While ours was not a large-scale study, our sample size was based on an a priori power calculation, and we believe our initial results surrounding resting-state LFA, task-state LFA, and EEfRT performance can lead to interesting future investigations. Our lack of significant correlations between BIS/BAS scores and resting-state LFA are not out of place in an increasingly mixed field: seminal studies have shown significant correlations between LFA and self-reported BAS (Coan & Allen, 2003a; Harmon-Jones & Allen, 1997; Sutton & Davidson, 1997); however, many others have failed to find such associations (for review, see Kuper et al., 2019; Wacker et al., 2010).

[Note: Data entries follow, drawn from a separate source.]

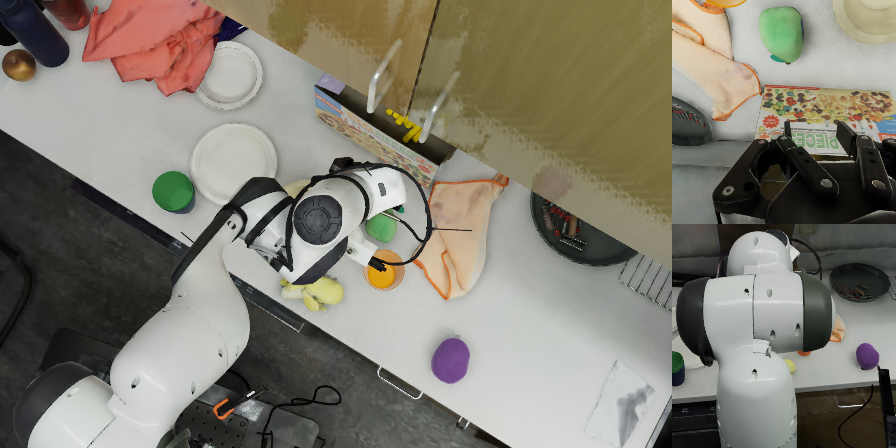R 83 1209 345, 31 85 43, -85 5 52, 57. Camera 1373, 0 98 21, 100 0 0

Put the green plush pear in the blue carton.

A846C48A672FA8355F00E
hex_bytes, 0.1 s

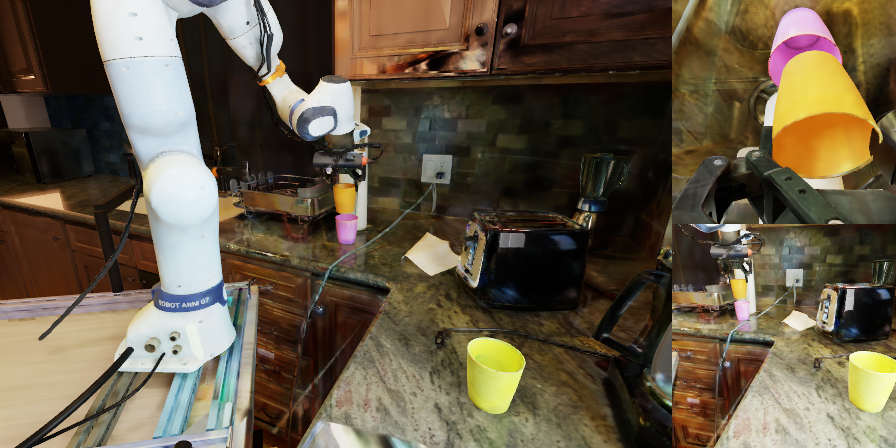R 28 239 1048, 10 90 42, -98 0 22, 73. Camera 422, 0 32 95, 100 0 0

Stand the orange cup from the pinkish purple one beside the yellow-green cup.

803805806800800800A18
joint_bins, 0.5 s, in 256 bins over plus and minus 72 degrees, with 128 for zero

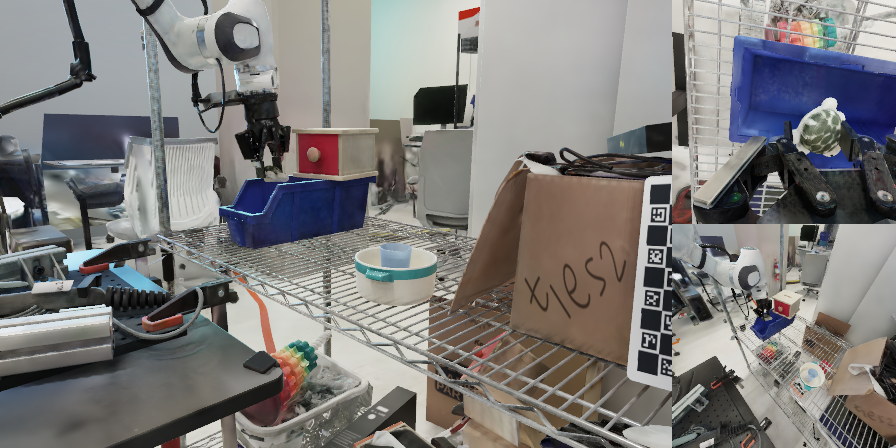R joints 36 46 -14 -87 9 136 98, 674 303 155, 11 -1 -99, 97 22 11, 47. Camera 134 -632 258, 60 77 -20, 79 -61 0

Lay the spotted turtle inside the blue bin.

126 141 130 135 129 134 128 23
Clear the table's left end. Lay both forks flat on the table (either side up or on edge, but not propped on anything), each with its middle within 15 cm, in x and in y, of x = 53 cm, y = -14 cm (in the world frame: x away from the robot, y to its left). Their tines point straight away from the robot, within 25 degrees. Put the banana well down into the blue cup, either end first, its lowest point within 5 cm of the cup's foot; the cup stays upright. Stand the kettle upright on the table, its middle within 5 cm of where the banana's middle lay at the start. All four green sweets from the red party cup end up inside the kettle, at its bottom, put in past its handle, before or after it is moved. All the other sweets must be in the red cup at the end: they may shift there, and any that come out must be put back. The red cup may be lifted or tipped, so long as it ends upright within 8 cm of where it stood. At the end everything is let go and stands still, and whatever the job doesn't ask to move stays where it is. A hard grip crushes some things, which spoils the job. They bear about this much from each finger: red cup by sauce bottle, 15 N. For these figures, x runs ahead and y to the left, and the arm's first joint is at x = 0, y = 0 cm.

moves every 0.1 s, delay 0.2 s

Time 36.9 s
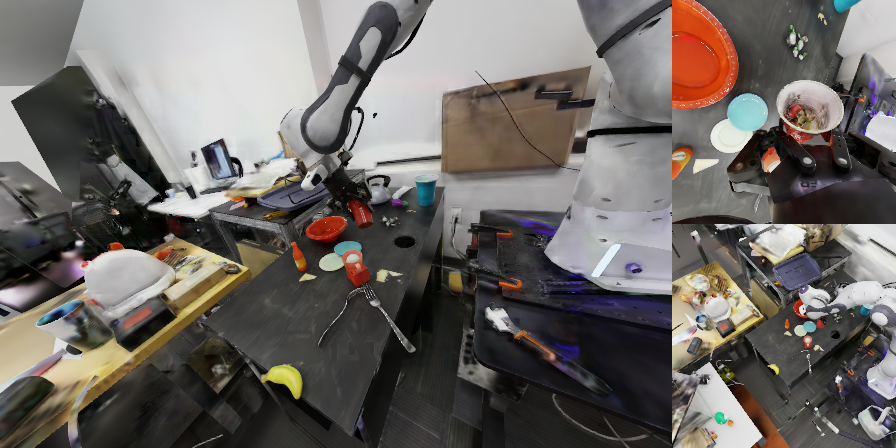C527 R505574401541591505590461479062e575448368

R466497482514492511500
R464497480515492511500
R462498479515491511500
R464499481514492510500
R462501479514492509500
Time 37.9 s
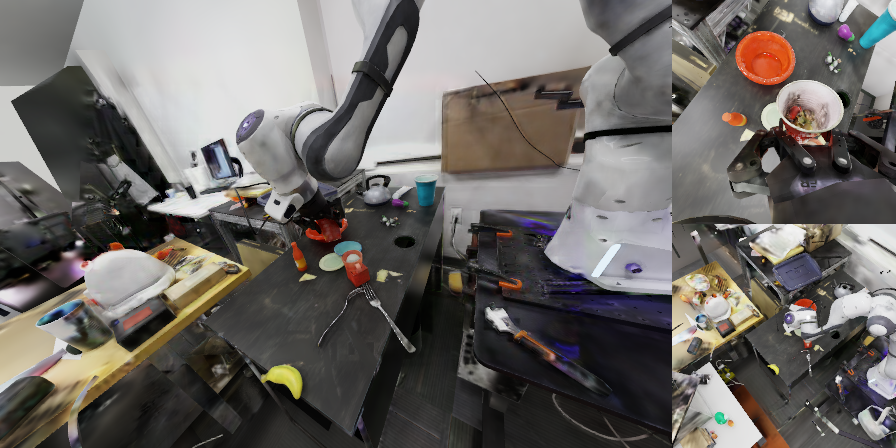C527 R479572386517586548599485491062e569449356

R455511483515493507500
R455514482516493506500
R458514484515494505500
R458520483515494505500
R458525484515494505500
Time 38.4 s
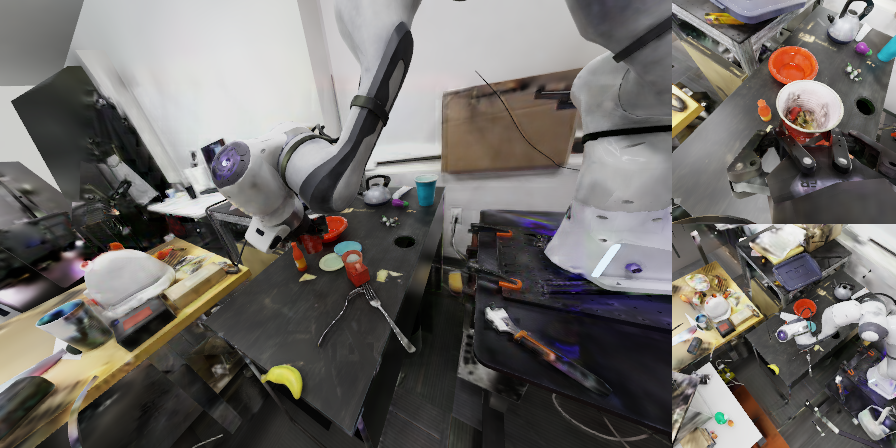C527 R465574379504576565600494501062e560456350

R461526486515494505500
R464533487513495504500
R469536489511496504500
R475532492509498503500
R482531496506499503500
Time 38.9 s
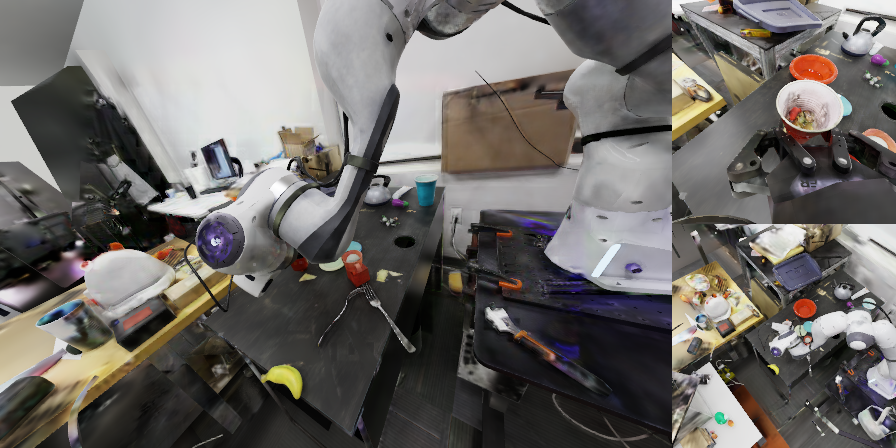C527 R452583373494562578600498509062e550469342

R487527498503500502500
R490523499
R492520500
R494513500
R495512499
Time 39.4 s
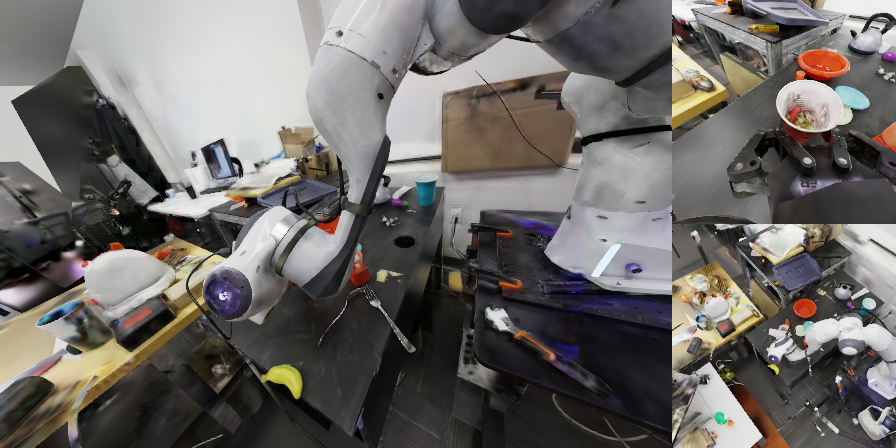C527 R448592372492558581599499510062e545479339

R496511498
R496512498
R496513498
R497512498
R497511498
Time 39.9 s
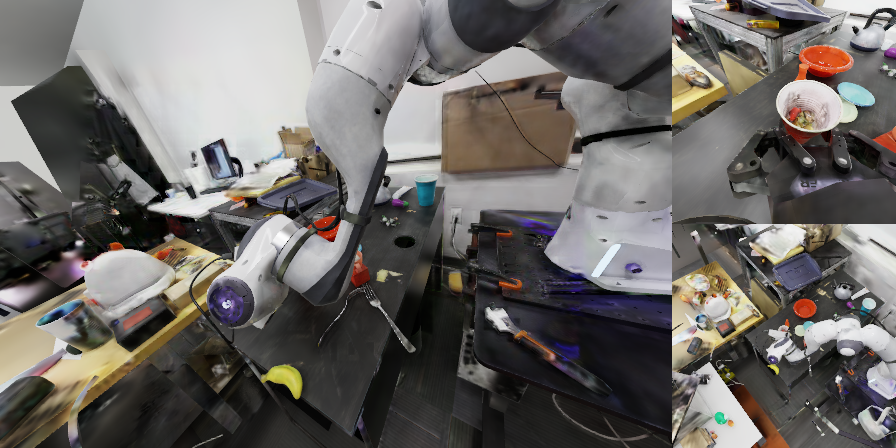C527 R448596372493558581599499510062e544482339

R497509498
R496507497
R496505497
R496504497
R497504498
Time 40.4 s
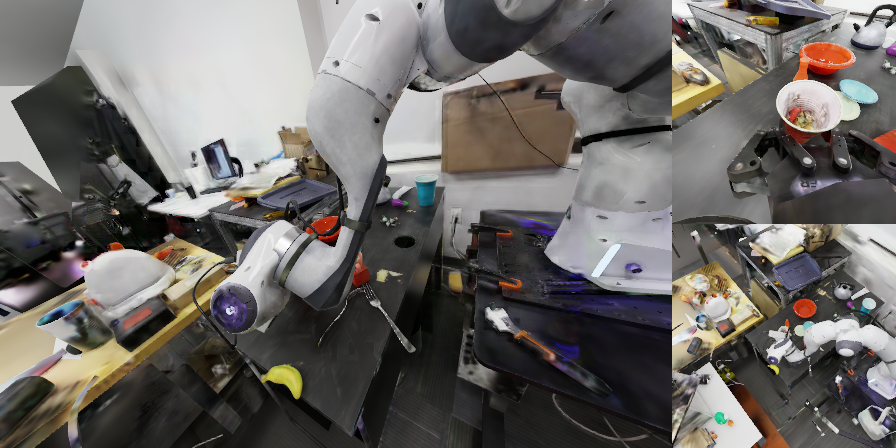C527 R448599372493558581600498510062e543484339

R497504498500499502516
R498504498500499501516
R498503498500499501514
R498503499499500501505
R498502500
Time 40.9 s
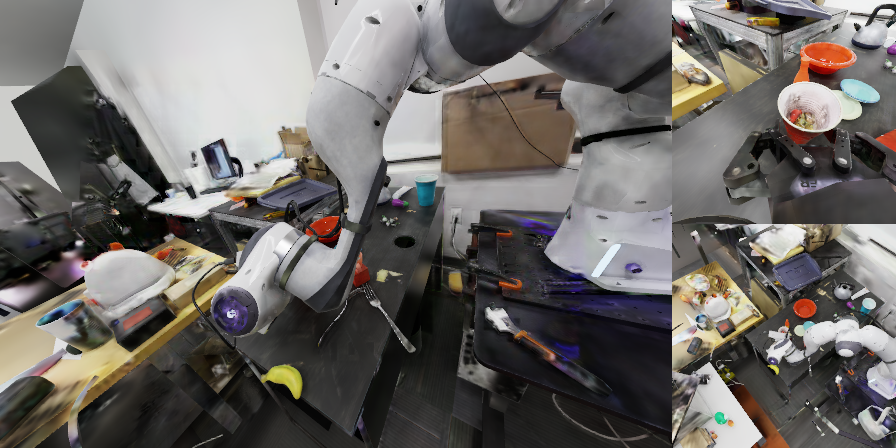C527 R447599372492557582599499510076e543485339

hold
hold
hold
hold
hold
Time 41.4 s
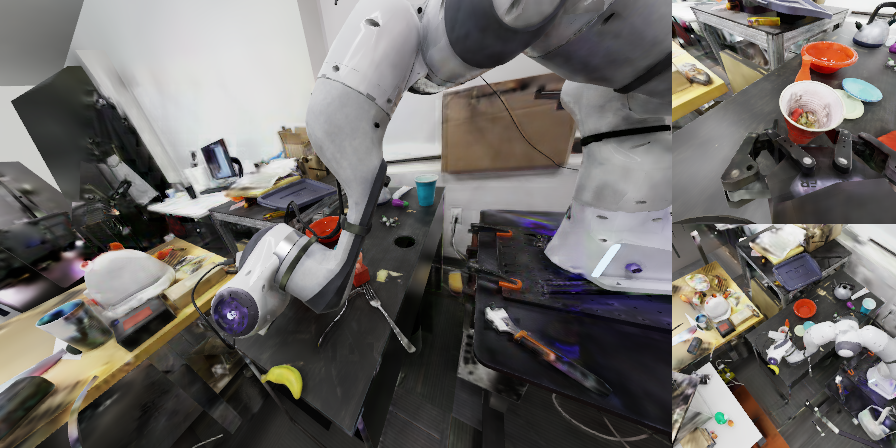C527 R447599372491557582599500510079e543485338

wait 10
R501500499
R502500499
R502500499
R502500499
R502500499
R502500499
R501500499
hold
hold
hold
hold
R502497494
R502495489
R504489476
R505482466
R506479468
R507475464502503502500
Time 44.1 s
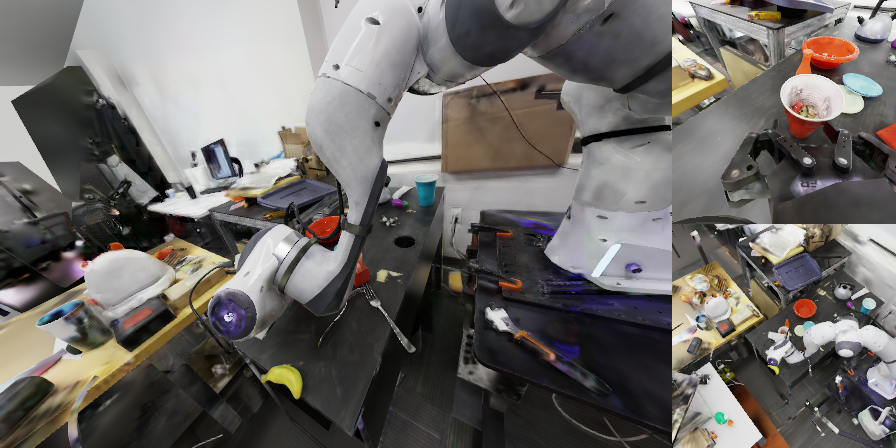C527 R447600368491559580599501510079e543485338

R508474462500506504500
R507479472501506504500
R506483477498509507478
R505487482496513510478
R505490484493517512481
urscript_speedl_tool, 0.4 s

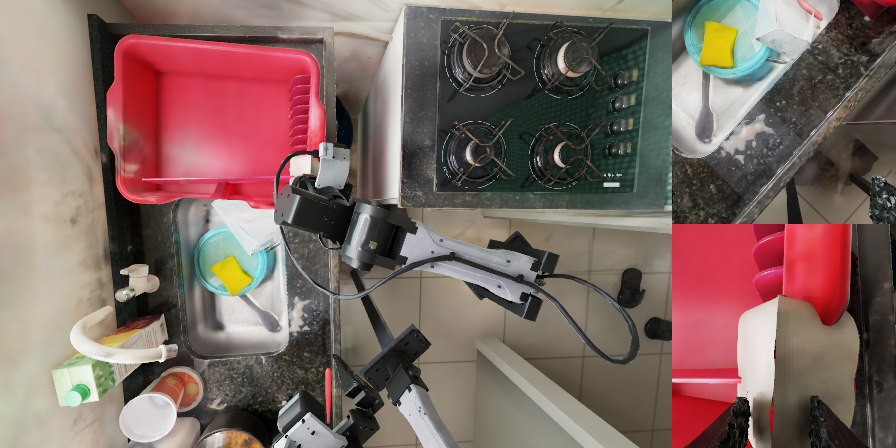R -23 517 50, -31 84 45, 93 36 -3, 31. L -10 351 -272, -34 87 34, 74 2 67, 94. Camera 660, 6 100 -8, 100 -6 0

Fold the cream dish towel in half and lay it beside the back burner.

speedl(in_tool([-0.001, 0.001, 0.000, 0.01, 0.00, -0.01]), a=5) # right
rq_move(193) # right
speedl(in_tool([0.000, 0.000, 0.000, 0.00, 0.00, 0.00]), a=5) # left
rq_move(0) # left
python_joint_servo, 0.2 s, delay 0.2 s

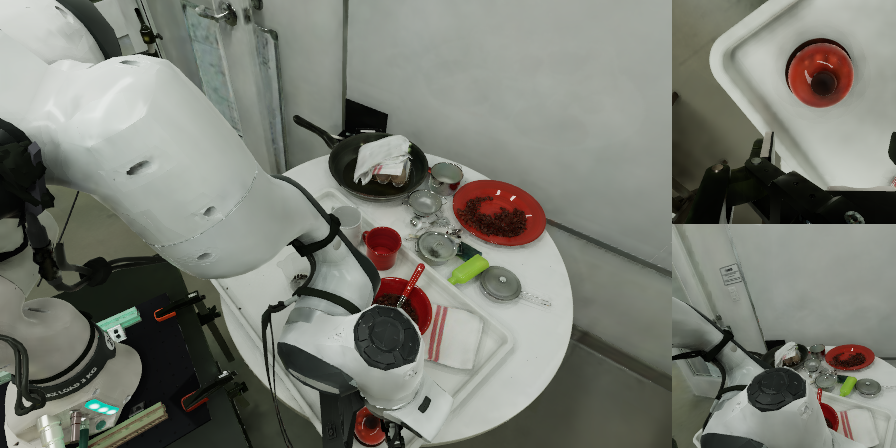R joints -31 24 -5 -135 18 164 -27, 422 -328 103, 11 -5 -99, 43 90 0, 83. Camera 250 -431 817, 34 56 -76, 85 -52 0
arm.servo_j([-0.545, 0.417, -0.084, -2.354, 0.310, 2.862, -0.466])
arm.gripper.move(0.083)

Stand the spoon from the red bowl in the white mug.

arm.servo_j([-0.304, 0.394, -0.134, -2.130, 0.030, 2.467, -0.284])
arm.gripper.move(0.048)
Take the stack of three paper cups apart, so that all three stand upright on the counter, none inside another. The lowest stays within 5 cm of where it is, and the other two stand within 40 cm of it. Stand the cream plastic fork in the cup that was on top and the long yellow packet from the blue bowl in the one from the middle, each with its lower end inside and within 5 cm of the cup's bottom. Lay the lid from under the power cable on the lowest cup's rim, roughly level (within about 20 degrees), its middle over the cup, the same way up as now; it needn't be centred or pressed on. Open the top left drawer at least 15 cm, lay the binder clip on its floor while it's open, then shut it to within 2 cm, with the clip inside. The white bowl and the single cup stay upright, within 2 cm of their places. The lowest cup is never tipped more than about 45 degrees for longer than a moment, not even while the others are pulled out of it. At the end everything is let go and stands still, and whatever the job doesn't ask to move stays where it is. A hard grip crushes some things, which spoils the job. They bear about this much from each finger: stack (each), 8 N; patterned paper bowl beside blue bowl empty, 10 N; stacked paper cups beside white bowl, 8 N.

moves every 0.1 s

The discrepancies could in part stem from methodological differences and self-reporting survey confounds, but also perhaps the prominence of resting-state EEG captured in the literature. Here we show that resting-state LFA and task-state LFAs—recorded from the same participant in the same recording session—inform on different performance measures in a goal-oriented task, at least in our cohort of 49 participants. Our findings, in combination with other recent studies that have assessed task-state changes in LFA (e.g., Neal & Gable, 2019; Rodrigues et al., 2018; Rollwage et al., 2017), highlight the need to make state–trait and/or state–state comparisons when assessing LFA, specifically in relation to approach-avoidance observed on an emotive level or an action level (Coan & Allen 2003b). In line with this, it is worth considering the approach–avoidance LFA literature within a broader framework of effort allocation, one that spans the emotive and action levels (Tops, Quirin, Boksem, and Koole, 2017).